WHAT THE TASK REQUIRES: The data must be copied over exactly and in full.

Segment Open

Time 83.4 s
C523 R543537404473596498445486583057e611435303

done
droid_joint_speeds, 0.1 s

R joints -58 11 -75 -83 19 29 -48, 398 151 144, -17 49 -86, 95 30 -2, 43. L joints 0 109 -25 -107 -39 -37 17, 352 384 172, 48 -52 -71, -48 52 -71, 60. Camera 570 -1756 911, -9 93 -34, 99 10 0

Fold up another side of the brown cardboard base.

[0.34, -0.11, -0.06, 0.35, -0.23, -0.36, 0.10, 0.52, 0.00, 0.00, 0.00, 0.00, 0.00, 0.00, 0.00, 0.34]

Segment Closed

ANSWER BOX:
Time 83.4 s
C523 R543537404473596498445486583057e611435303

done
droid_joint_speeds, 0.1 s

R joints -58 11 -75 -83 19 29 -48, 398 151 144, -17 49 -86, 95 30 -2, 43. L joints 0 109 -25 -107 -39 -37 17, 352 384 172, 48 -52 -71, -48 52 -71, 60. Camera 570 -1756 911, -9 93 -34, 99 10 0

Fold up another side of the brown cardboard base.

[0.34, -0.11, -0.06, 0.35, -0.23, -0.36, 0.10, 0.52, 0.00, 0.00, 0.00, 0.00, 0.00, 0.00, 0.00, 0.34]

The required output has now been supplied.